Of course, my feet are numb so I wouldn't feel them anyway, but still, you know what I mean.

My first rodeo with non-traditional medicine was when I started having arthritis in my wrist that was moving up my arm years ago. I went to a rheumatologist, who prescribed this horse pill called Daypro for the pain. I asked how long I'd have to be on it, and he said the rest of my life. No bueno.

Then my trainer at Gold's Gym - I know what you're thinking, "Jeff, you're such a perfect physical specimen why do you need to go to a gym?" - introduced me to Francois, a practitioner of a healing form of shiatsu. Not the massage kind, the kind where he presses his fingers knuckle-deep into pressure points on my back and neck and I scream bloody murder.

Here's the thing: after five sessions, the arthritis was gone and has never come back. Since then, I've reconsidered my position on alternative medicine.

The acupuncturist said she's had great success with neuropathy like mine. I'll report back in a few weeks and let you know.

I know some of you reading this will dismiss acupuncture outright. Others might even make jokes about it. That's fine, doesn't bother me at all.

If I've learned anything from these treatments, it's that I can take a little needling.

Friday, January 31, 2014

Snow job

This is not going to play well with many of my friends. But here goes: Edward Snowden is not a hero, despite how desperately he wants you to think he is.

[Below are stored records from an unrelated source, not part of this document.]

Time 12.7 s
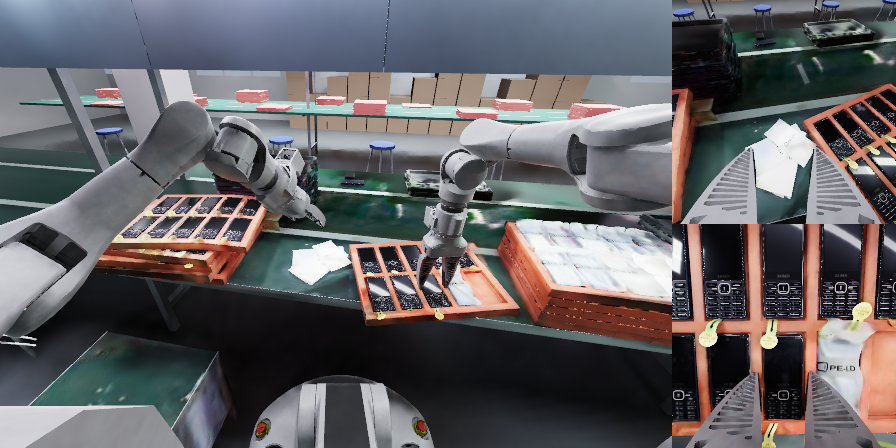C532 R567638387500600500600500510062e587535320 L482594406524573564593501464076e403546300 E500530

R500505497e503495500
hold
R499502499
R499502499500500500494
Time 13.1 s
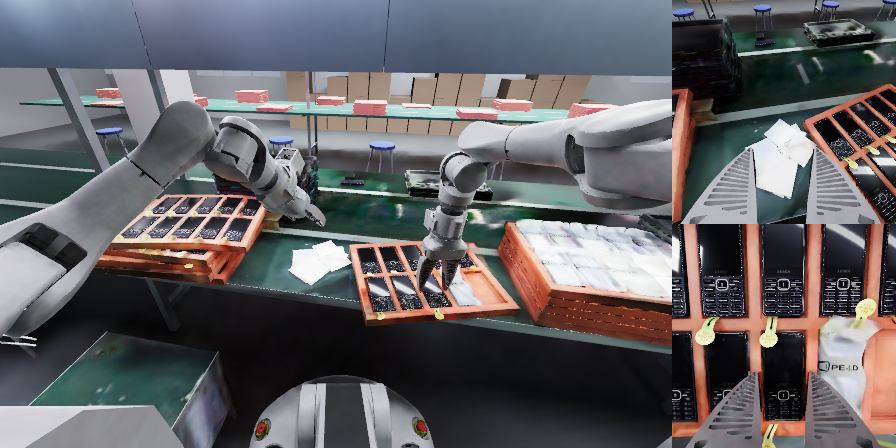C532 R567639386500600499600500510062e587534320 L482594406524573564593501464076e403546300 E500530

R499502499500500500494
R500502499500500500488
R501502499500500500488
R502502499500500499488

It's easy to see how he might've been mistaken for one. After all, he single-handedly blew the lid off the government's PRISM program to spy on all our phone calls and internet communications.

Except that he didn't.

The not so clandestine anymore PRISM surveillance program has been operating since at least 2007 with the passage of the Protect America Act under George Bush. What Edward Snowden brought to light was the scope of the operation. But, contrary to his story, he didn't stumble onto it once he had the job at NSA. His motivation wasn't pure. His aim wasn't true.

Snowden at minimum is a vulgar opportunist. He intentionally set out to get his job and top-level clearance at the NSA specifically so he could steal - and steal is the correct word - the top-secret, classified information, which by the way is a federal offense. He also stole very specific information, most of it not dealing with our phone calls being monitored, but information that would be particularly useful to foreign governments. There was nothing random in his approach. It was a systematic search of the data. Opportunist may be the nicer name for him.

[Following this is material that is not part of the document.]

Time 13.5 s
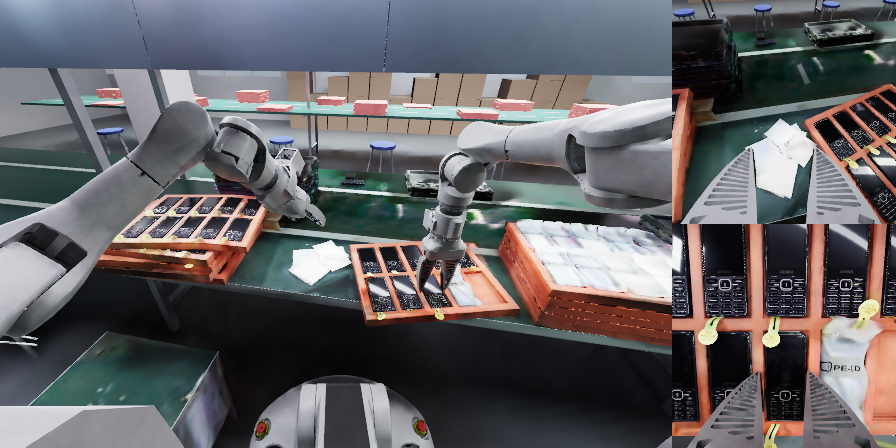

Not long ago I wrote a post that talked about the balancing act between the public's right to know and the governments need for secrecy in order to do the job we ask it to do. I'm really at a loss as to why it's so shocking to some that our government would do the things Snowden suggests. The only thing I can say is have you read the papers lately?

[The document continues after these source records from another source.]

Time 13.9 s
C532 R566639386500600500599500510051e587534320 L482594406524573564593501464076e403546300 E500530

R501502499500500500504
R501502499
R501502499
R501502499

This is the world we live in. And it has been for a long time now.

If Snowden was in fact a patriotic whistleblower, he could've done many things differently. He could have collected the information then brought it to any members of Congress not on the Senate Foreign Relations Committee or Senate Intelligence Committee (both of which have known about the program, its capabilities and its targets since the beginning) for investigation. Instead what he chose to do was flee to first China then Russia, guaranteeing that they now have a treasure trove of information regarding our surveillance of their countries. Foreign surveillance that does not impact American liberties. Snowden has said that they have not seen any of the stolen data, but that simply doesn't stand up to reason. It's the only chip he has to play.

I don't know if that makes him a traitor. At the very least it makes him a coward.

Am I comfortable with the degree of latitude the NSA has? Of course not. It definitely needs to be investigated and changes need to be made in the program. But seriously, when the Norwegian government starts talking about nominating Snowden for a Nobel Prize, something is terribly wrong.

Only one person knows what Snowden's true motivations were. And despite everything he's saying, he's not talking.